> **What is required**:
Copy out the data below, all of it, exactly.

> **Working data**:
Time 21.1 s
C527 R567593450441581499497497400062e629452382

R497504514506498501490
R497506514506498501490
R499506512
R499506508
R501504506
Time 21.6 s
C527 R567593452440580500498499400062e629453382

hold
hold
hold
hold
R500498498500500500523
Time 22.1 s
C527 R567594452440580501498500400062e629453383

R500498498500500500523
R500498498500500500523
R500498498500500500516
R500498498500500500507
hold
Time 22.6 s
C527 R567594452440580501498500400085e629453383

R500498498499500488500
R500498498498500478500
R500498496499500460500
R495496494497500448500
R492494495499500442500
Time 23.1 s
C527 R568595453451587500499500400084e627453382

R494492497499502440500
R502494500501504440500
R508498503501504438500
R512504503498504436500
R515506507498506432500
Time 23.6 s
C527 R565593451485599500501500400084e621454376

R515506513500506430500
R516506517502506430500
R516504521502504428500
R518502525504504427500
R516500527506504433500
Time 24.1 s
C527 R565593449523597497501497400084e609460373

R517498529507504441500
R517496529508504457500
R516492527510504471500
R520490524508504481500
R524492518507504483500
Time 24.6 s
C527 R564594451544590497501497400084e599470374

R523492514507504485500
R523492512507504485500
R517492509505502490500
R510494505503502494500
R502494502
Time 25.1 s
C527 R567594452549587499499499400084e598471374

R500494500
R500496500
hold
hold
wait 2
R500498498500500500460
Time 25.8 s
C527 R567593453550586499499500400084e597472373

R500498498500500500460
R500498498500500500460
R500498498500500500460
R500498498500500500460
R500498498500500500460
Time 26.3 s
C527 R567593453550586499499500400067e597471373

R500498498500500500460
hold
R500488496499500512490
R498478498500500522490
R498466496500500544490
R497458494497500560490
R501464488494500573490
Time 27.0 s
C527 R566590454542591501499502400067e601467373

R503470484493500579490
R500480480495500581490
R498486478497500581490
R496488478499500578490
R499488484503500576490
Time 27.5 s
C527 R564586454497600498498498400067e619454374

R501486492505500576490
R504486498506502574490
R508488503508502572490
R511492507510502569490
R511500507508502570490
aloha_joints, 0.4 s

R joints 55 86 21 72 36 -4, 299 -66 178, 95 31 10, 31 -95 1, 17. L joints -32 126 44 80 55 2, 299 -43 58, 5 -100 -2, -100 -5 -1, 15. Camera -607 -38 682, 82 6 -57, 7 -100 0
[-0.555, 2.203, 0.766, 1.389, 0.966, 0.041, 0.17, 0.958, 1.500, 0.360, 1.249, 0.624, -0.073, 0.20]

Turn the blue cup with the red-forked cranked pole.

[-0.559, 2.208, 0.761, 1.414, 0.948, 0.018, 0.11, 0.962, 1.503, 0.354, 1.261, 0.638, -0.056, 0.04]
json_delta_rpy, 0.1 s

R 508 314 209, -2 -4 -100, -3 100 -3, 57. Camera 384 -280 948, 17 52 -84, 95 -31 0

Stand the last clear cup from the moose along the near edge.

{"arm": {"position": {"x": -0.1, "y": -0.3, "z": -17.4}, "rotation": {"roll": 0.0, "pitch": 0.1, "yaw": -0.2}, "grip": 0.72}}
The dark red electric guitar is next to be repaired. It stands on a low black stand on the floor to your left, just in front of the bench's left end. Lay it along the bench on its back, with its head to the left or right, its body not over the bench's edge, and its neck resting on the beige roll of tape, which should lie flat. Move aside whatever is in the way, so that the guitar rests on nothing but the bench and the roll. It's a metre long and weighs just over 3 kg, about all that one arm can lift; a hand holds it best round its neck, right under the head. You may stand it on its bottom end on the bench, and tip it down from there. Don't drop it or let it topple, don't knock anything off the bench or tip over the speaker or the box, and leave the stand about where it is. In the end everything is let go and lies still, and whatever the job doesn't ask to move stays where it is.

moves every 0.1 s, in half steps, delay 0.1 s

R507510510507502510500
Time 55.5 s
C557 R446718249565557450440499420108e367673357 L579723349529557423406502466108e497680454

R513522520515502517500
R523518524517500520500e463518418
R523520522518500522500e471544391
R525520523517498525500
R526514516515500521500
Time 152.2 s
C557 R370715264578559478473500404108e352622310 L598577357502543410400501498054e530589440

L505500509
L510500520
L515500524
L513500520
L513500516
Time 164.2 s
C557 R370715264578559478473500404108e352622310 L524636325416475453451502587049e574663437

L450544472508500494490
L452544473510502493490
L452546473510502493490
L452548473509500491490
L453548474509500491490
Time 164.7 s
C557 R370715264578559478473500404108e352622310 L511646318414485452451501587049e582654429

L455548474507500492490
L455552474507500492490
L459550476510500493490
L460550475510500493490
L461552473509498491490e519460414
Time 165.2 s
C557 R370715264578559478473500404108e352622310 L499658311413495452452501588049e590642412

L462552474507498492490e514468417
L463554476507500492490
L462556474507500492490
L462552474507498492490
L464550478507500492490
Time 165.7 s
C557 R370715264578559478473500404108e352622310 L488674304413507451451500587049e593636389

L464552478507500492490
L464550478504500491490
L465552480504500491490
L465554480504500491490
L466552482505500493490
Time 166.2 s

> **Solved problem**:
Time 21.1 s
C527 R567593450441581499497497400062e629452382

R497504514506498501490
R497506514506498501490
R499506512
R499506508
R501504506
Time 21.6 s
C527 R567593452440580500498499400062e629453382

hold
hold
hold
hold
R500498498500500500523
Time 22.1 s
C527 R567594452440580501498500400062e629453383

R500498498500500500523
R500498498500500500523
R500498498500500500516
R500498498500500500507
hold
Time 22.6 s
C527 R567594452440580501498500400085e629453383

R500498498499500488500
R500498498498500478500
R500498496499500460500
R495496494497500448500
R492494495499500442500
Time 23.1 s
C527 R568595453451587500499500400084e627453382

R494492497499502440500
R502494500501504440500
R508498503501504438500
R512504503498504436500
R515506507498506432500
Time 23.6 s
C527 R565593451485599500501500400084e621454376

R515506513500506430500
R516506517502506430500
R516504521502504428500
R518502525504504427500
R516500527506504433500
Time 24.1 s
C527 R565593449523597497501497400084e609460373

R517498529507504441500
R517496529508504457500
R516492527510504471500
R520490524508504481500
R524492518507504483500
Time 24.6 s
C527 R564594451544590497501497400084e599470374

R523492514507504485500
R523492512507504485500
R517492509505502490500
R510494505503502494500
R502494502
Time 25.1 s
C527 R567594452549587499499499400084e598471374

R500494500
R500496500
hold
hold
wait 2
R500498498500500500460
Time 25.8 s
C527 R567593453550586499499500400084e597472373

R500498498500500500460
R500498498500500500460
R500498498500500500460
R500498498500500500460
R500498498500500500460
Time 26.3 s
C527 R567593453550586499499500400067e597471373

R500498498500500500460
hold
R500488496499500512490
R498478498500500522490
R498466496500500544490
R497458494497500560490
R501464488494500573490
Time 27.0 s
C527 R566590454542591501499502400067e601467373

R503470484493500579490
R500480480495500581490
R498486478497500581490
R496488478499500578490
R499488484503500576490
Time 27.5 s
C527 R564586454497600498498498400067e619454374

R501486492505500576490
R504486498506502574490
R508488503508502572490
R511492507510502569490
R511500507508502570490
aloha_joints, 0.4 s

R joints 55 86 21 72 36 -4, 299 -66 178, 95 31 10, 31 -95 1, 17. L joints -32 126 44 80 55 2, 299 -43 58, 5 -100 -2, -100 -5 -1, 15. Camera -607 -38 682, 82 6 -57, 7 -100 0
[-0.555, 2.203, 0.766, 1.389, 0.966, 0.041, 0.17, 0.958, 1.500, 0.360, 1.249, 0.624, -0.073, 0.20]

Turn the blue cup with the red-forked cranked pole.

[-0.559, 2.208, 0.761, 1.414, 0.948, 0.018, 0.11, 0.962, 1.503, 0.354, 1.261, 0.638, -0.056, 0.04]
json_delta_rpy, 0.1 s

R 508 314 209, -2 -4 -100, -3 100 -3, 57. Camera 384 -280 948, 17 52 -84, 95 -31 0

Stand the last clear cup from the moose along the near edge.

{"arm": {"position": {"x": -0.1, "y": -0.3, "z": -17.4}, "rotation": {"roll": 0.0, "pitch": 0.1, "yaw": -0.2}, "grip": 0.72}}
The dark red electric guitar is next to be repaired. It stands on a low black stand on the floor to your left, just in front of the bench's left end. Lay it along the bench on its back, with its head to the left or right, its body not over the bench's edge, and its neck resting on the beige roll of tape, which should lie flat. Move aside whatever is in the way, so that the guitar rests on nothing but the bench and the roll. It's a metre long and weighs just over 3 kg, about all that one arm can lift; a hand holds it best round its neck, right under the head. You may stand it on its bottom end on the bench, and tip it down from there. Don't drop it or let it topple, don't knock anything off the bench or tip over the speaker or the box, and leave the stand about where it is. In the end everything is let go and lies still, and whatever the job doesn't ask to move stays where it is.

moves every 0.1 s, in half steps, delay 0.1 s

R507510510507502510500
Time 55.5 s
C557 R446718249565557450440499420108e367673357 L579723349529557423406502466108e497680454

R513522520515502517500
R523518524517500520500e463518418
R523520522518500522500e471544391
R525520523517498525500
R526514516515500521500
Time 152.2 s
C557 R370715264578559478473500404108e352622310 L598577357502543410400501498054e530589440

L505500509
L510500520
L515500524
L513500520
L513500516
Time 164.2 s
C557 R370715264578559478473500404108e352622310 L524636325416475453451502587049e574663437

L450544472508500494490
L452544473510502493490
L452546473510502493490
L452548473509500491490
L453548474509500491490
Time 164.7 s
C557 R370715264578559478473500404108e352622310 L511646318414485452451501587049e582654429

L455548474507500492490
L455552474507500492490
L459550476510500493490
L460550475510500493490
L461552473509498491490e519460414
Time 165.2 s
C557 R370715264578559478473500404108e352622310 L499658311413495452452501588049e590642412

L462552474507498492490e514468417
L463554476507500492490
L462556474507500492490
L462552474507498492490
L464550478507500492490
Time 165.7 s
C557 R370715264578559478473500404108e352622310 L488674304413507451451500587049e593636389

L464552478507500492490
L464550478504500491490
L465552480504500491490
L465554480504500491490
L466552482505500493490
Time 166.2 s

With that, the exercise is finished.